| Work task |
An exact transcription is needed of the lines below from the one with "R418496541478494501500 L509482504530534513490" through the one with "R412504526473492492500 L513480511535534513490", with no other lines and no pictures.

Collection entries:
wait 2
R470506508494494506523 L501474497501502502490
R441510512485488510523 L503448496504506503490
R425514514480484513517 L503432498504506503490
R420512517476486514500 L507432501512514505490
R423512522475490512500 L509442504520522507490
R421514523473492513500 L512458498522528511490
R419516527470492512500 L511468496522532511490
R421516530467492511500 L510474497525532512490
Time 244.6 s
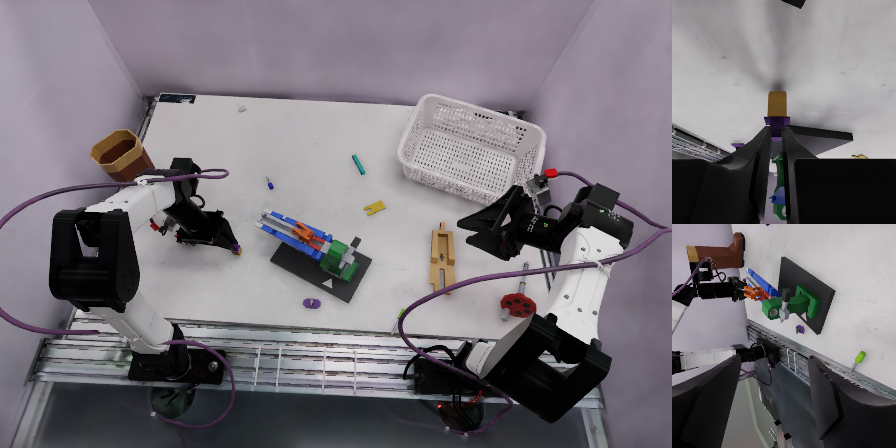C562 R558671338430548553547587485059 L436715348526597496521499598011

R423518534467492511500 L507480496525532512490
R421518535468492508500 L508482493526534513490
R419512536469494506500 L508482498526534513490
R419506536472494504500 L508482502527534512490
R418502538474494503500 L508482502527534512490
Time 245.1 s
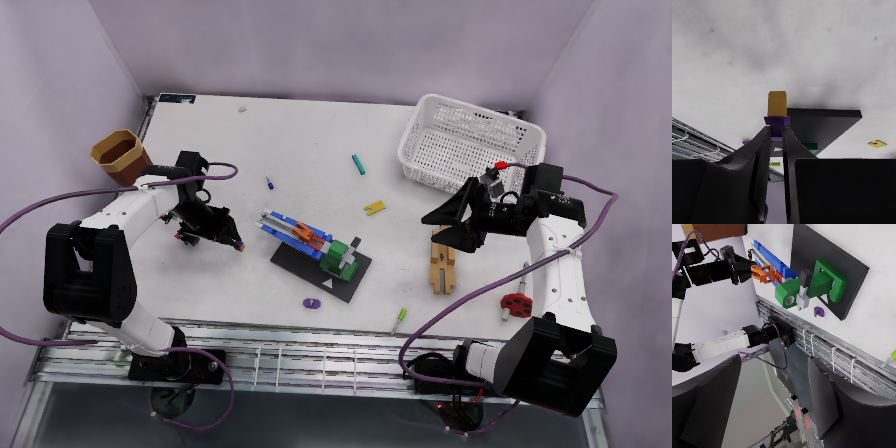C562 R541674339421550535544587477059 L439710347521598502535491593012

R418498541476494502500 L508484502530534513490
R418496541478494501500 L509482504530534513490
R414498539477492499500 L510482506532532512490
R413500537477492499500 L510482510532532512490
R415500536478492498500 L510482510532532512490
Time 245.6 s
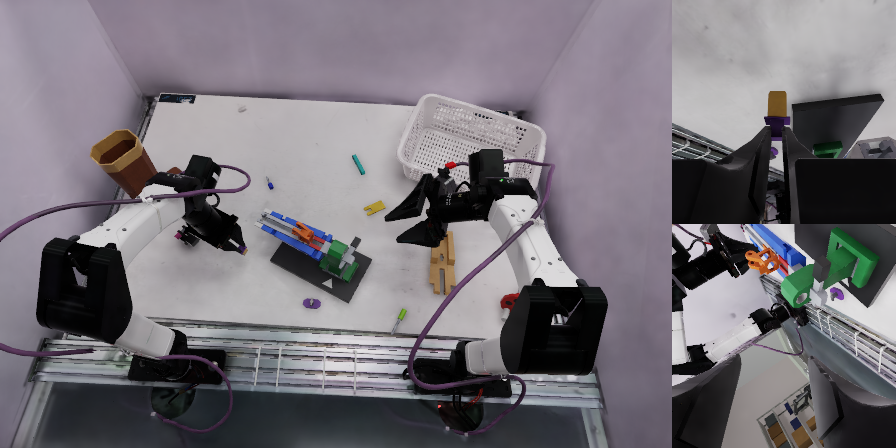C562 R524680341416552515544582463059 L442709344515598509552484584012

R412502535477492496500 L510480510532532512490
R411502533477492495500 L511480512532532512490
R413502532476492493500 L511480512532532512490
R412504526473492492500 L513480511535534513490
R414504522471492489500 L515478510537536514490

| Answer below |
R418496541478494501500 L509482504530534513490
R414498539477492499500 L510482506532532512490
R413500537477492499500 L510482510532532512490
R415500536478492498500 L510482510532532512490
Time 245.6 s
C562 R524680341416552515544582463059 L442709344515598509552484584012

R412502535477492496500 L510480510532532512490
R411502533477492495500 L511480512532532512490
R413502532476492493500 L511480512532532512490
R412504526473492492500 L513480511535534513490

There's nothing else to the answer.